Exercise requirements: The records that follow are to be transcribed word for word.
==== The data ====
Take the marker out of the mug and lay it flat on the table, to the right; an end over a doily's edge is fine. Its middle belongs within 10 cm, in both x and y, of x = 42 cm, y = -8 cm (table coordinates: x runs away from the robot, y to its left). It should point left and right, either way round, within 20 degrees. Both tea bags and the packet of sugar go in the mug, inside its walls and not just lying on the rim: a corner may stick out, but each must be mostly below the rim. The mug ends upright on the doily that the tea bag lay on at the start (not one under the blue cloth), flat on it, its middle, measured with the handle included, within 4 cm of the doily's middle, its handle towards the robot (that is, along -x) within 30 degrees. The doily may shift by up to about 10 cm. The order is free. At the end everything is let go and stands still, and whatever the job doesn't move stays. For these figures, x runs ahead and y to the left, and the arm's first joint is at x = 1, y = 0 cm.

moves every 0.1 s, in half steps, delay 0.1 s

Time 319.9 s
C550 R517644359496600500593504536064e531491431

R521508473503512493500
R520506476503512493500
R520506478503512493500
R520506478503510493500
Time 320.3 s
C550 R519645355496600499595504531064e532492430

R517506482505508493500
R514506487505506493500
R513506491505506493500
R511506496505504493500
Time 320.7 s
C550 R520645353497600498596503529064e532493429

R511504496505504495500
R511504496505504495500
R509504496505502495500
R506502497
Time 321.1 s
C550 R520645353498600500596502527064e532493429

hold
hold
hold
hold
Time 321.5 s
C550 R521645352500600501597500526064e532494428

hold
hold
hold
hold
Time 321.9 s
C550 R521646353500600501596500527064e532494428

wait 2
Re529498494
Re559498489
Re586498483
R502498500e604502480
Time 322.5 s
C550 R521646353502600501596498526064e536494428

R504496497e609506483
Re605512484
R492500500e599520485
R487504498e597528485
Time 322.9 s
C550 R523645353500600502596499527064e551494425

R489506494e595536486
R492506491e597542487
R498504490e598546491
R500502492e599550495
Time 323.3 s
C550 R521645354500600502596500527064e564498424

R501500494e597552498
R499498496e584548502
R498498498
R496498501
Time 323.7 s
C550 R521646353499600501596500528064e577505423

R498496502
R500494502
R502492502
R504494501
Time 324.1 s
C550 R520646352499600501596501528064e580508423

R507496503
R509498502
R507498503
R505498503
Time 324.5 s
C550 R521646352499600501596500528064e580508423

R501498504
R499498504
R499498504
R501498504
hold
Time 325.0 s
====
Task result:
Take the marker out of the mug and lay it flat on the table, to the right; an end over a doily's edge is fine. Its middle belongs within 10 cm, in both x and y, of x = 42 cm, y = -8 cm (table coordinates: x runs away from the robot, y to its left). It should point left and right, either way round, within 20 degrees. Both tea bags and the packet of sugar go in the mug, inside its walls and not just lying on the rim: a corner may stick out, but each must be mostly below the rim. The mug ends upright on the doily that the tea bag lay on at the start (not one under the blue cloth), flat on it, its middle, measured with the handle included, within 4 cm of the doily's middle, its handle towards the robot (that is, along -x) within 30 degrees. The doily may shift by up to about 10 cm. The order is free. At the end everything is let go and stands still, and whatever the job doesn't move stays. For these figures, x runs ahead and y to the left, and the arm's first joint is at x = 1, y = 0 cm.

moves every 0.1 s, in half steps, delay 0.1 s

Time 319.9 s
C550 R517644359496600500593504536064e531491431

R521508473503512493500
R520506476503512493500
R520506478503512493500
R520506478503510493500
Time 320.3 s
C550 R519645355496600499595504531064e532492430

R517506482505508493500
R514506487505506493500
R513506491505506493500
R511506496505504493500
Time 320.7 s
C550 R520645353497600498596503529064e532493429

R511504496505504495500
R511504496505504495500
R509504496505502495500
R506502497
Time 321.1 s
C550 R520645353498600500596502527064e532493429

hold
hold
hold
hold
Time 321.5 s
C550 R521645352500600501597500526064e532494428

hold
hold
hold
hold
Time 321.9 s
C550 R521646353500600501596500527064e532494428

wait 2
Re529498494
Re559498489
Re586498483
R502498500e604502480
Time 322.5 s
C550 R521646353502600501596498526064e536494428

R504496497e609506483
Re605512484
R492500500e599520485
R487504498e597528485
Time 322.9 s
C550 R523645353500600502596499527064e551494425

R489506494e595536486
R492506491e597542487
R498504490e598546491
R500502492e599550495
Time 323.3 s
C550 R521645354500600502596500527064e564498424

R501500494e597552498
R499498496e584548502
R498498498
R496498501
Time 323.7 s
C550 R521646353499600501596500528064e577505423

R498496502
R500494502
R502492502
R504494501
Time 324.1 s
C550 R520646352499600501596501528064e580508423

R507496503
R509498502
R507498503
R505498503
Time 324.5 s
C550 R521646352499600501596500528064e580508423

R501498504
R499498504
R499498504
R501498504
hold
Time 325.0 s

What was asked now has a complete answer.